I feel particularly bad about the Boy Scout and Elizabeth. They mean the world to me and yet so often they end up with the worst of me instead of the best. I find myself apologizing to both of them so often - even the small girl! I apologize to her so much because sometimes being mommy means being tough because I love her. But even the apologies are an act of love. I do wrong by being impatient. I know it and I apologize for it and over time, I've gotten better about it. If I did not apologize for doing wrong, it would be selfish of me.

And selfish can't love anyone else. Because selfish is 100% me, me, me. That's not to say I'm never selfish! Oh, boy am I! That is something else I work at curing.

My attempts to love all really took a hit last year after Boy Scout's sister and her family lived with us for a while. It has taken me the better part of a year to go from burning hate to mild indifference towards them. And I forced myself to take on sewing for their child during Lent this year to get to that point. My hope is that one day (with God's help) to be able to honestly be able to say that I love them.

Until then, I fake it.

Now hold on a second before you get all up in arms on me about that. I know, I know! There's a million reasons why faking anything is a Very Bad Thing. Faking it is lying! Faking it is not being true to myself! Faking it is unfair! Know what I say to that?

BLAH BLAH BLAH!

The human being is a very interesting creature. We can see something or be told something is one thing but if it doesn't jibe with our own opinion of the world, we can twist it around in our heads to line up with what we know. Stop. Think about it. Think! Think about all the times through history that people have been convinced that some other bunch of humans were less-than-worthy! If it works that way, can't it work the other way instead? As a teenage girl who has fancied the biggest loser on the block - she'll tell you it can!

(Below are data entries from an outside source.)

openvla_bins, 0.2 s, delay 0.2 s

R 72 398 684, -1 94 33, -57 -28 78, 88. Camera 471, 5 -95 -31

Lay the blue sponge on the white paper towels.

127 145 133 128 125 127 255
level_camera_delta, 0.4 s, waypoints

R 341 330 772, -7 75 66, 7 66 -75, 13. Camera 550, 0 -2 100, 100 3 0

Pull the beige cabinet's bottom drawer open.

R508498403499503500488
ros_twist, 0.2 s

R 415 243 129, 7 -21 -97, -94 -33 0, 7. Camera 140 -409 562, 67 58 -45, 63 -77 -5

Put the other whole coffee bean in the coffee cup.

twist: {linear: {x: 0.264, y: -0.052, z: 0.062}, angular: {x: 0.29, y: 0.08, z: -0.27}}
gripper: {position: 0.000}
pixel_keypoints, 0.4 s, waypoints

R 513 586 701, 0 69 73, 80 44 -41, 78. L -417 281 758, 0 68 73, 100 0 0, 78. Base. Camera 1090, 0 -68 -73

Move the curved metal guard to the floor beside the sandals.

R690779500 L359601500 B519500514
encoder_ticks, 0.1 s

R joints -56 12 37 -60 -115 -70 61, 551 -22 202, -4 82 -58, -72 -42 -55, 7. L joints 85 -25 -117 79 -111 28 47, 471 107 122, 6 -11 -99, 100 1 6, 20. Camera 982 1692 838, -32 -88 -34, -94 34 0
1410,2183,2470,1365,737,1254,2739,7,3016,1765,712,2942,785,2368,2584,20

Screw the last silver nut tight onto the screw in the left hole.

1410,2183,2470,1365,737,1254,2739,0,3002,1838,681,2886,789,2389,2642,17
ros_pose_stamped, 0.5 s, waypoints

I do not want to cheat anyone out of a little brighter day, a little bit of help, or a little kindness if I can help it. I really don't. So when the Boy Scout has to be told something for the 5th time because the tv is on and it is All Consuming to him, as mad as I am, I try to at least keep my voice level. And when Elizabeth is screaming and kicking about not wanting a nap because she is overtired, I try to keep my voice quiet and usually give in to one more story. I offer, 'I'm sorry to hear that' and 'Let's try again' to the people who whine and the slower thinkers. And to my in-laws I offer nothing more or less than civility. And it serves the purpose until I do it often enough that the faking isn't necessary because I *do* love those people.

I have decided that I want to live my life with love. I can spread that around. Sometimes it is easy as pie! Sometimes, it is the last thing that I want to do. Sometimes I do a pretty good job of it. And sometimes I fail miserably.

But then I think about how it can be a pretty stinky world right now - people are at each other's throats over the silliest things. *Everything* seems to be a violently contentious issue right now. It is so disheartening for me to watch! Maybe while I try to pick up this habit of loving everyone I can give a little hope. A little brightness. A little laughter.